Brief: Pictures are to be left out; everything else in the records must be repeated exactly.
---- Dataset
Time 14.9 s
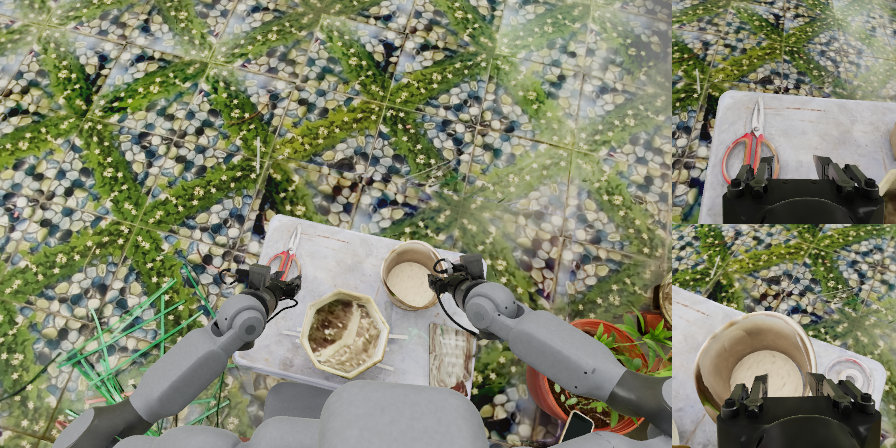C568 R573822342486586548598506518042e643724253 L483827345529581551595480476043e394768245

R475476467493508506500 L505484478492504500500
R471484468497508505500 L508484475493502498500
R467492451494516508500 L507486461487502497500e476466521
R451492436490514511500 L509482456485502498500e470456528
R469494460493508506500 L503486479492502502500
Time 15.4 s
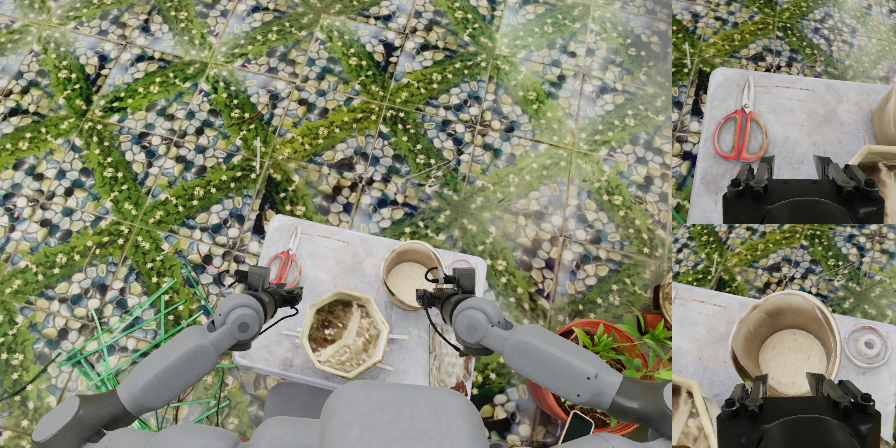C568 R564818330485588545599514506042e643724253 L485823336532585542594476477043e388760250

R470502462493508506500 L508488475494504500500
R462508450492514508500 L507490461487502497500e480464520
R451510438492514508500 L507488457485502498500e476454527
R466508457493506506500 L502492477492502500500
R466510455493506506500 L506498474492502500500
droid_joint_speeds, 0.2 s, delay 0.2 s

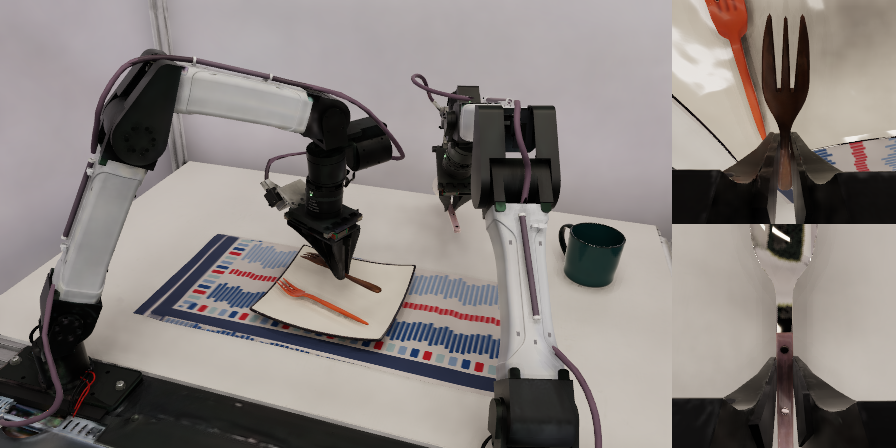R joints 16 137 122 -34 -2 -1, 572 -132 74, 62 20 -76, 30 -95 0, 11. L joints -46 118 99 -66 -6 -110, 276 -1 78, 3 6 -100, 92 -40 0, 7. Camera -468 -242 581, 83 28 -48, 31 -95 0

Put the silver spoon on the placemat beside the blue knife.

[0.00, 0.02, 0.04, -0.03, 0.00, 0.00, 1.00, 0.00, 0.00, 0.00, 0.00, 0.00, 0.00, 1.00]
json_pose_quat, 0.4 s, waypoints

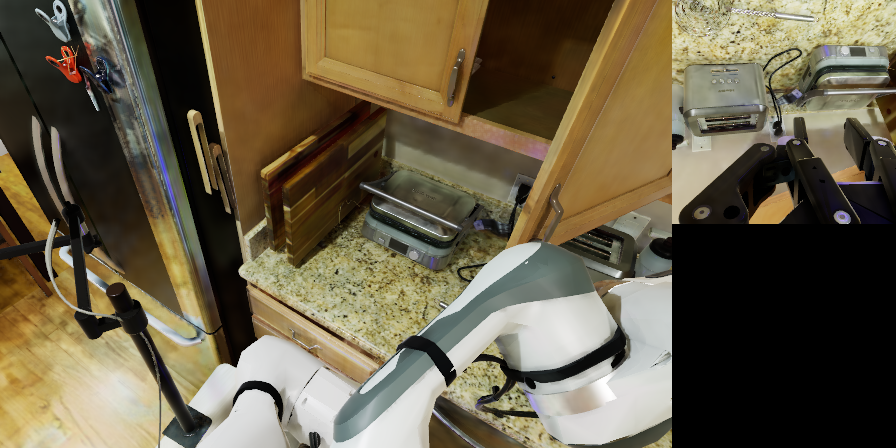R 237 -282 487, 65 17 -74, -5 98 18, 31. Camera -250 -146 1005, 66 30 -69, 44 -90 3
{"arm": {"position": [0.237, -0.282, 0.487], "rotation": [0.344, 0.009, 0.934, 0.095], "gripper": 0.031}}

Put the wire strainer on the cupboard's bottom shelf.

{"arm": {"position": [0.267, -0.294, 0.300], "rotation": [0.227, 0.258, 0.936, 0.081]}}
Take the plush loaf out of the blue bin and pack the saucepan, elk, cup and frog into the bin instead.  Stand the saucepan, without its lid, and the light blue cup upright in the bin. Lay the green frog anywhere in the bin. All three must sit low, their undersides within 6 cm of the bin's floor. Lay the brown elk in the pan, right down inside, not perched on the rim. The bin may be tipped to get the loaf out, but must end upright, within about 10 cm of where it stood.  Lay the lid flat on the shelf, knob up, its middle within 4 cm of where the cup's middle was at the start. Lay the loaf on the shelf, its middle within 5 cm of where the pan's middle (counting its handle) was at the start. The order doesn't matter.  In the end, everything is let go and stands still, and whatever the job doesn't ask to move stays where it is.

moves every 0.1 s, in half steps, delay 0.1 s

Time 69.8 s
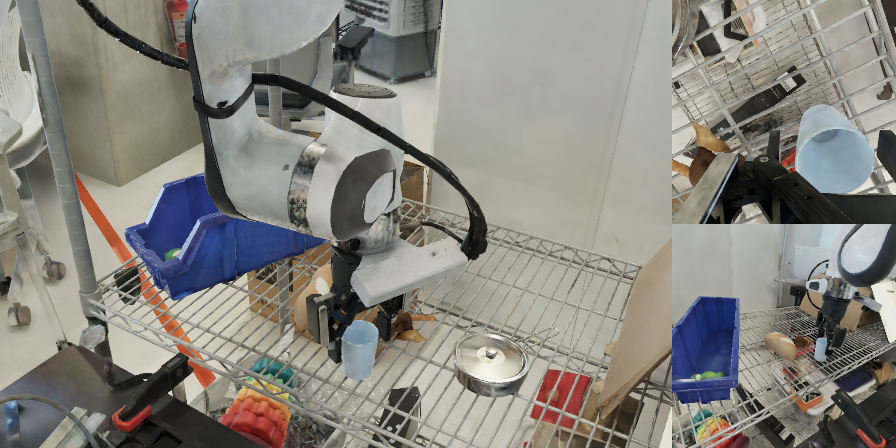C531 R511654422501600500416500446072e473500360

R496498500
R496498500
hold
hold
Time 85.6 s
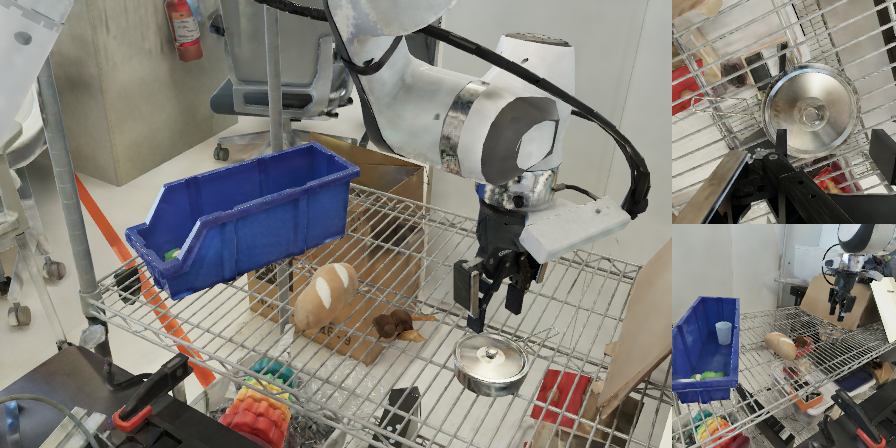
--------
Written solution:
Time 14.9 s
C568 R573822342486586548598506518042e643724253 L483827345529581551595480476043e394768245

R475476467493508506500 L505484478492504500500
R471484468497508505500 L508484475493502498500
R467492451494516508500 L507486461487502497500e476466521
R451492436490514511500 L509482456485502498500e470456528
R469494460493508506500 L503486479492502502500
Time 15.4 s
C568 R564818330485588545599514506042e643724253 L485823336532585542594476477043e388760250

R470502462493508506500 L508488475494504500500
R462508450492514508500 L507490461487502497500e480464520
R451510438492514508500 L507488457485502498500e476454527
R466508457493506506500 L502492477492502500500
R466510455493506506500 L506498474492502500500
droid_joint_speeds, 0.2 s, delay 0.2 s

R joints 16 137 122 -34 -2 -1, 572 -132 74, 62 20 -76, 30 -95 0, 11. L joints -46 118 99 -66 -6 -110, 276 -1 78, 3 6 -100, 92 -40 0, 7. Camera -468 -242 581, 83 28 -48, 31 -95 0

Put the silver spoon on the placemat beside the blue knife.

[0.00, 0.02, 0.04, -0.03, 0.00, 0.00, 1.00, 0.00, 0.00, 0.00, 0.00, 0.00, 0.00, 1.00]
json_pose_quat, 0.4 s, waypoints

R 237 -282 487, 65 17 -74, -5 98 18, 31. Camera -250 -146 1005, 66 30 -69, 44 -90 3
{"arm": {"position": [0.237, -0.282, 0.487], "rotation": [0.344, 0.009, 0.934, 0.095], "gripper": 0.031}}

Put the wire strainer on the cupboard's bottom shelf.

{"arm": {"position": [0.267, -0.294, 0.300], "rotation": [0.227, 0.258, 0.936, 0.081]}}
Take the plush loaf out of the blue bin and pack the saucepan, elk, cup and frog into the bin instead.  Stand the saucepan, without its lid, and the light blue cup upright in the bin. Lay the green frog anywhere in the bin. All three must sit low, their undersides within 6 cm of the bin's floor. Lay the brown elk in the pan, right down inside, not perched on the rim. The bin may be tipped to get the loaf out, but must end upright, within about 10 cm of where it stood.  Lay the lid flat on the shelf, knob up, its middle within 4 cm of where the cup's middle was at the start. Lay the loaf on the shelf, its middle within 5 cm of where the pan's middle (counting its handle) was at the start. The order doesn't matter.  In the end, everything is let go and stands still, and whatever the job doesn't ask to move stays where it is.

moves every 0.1 s, in half steps, delay 0.1 s

Time 69.8 s
C531 R511654422501600500416500446072e473500360

R496498500
R496498500
hold
hold
Time 85.6 s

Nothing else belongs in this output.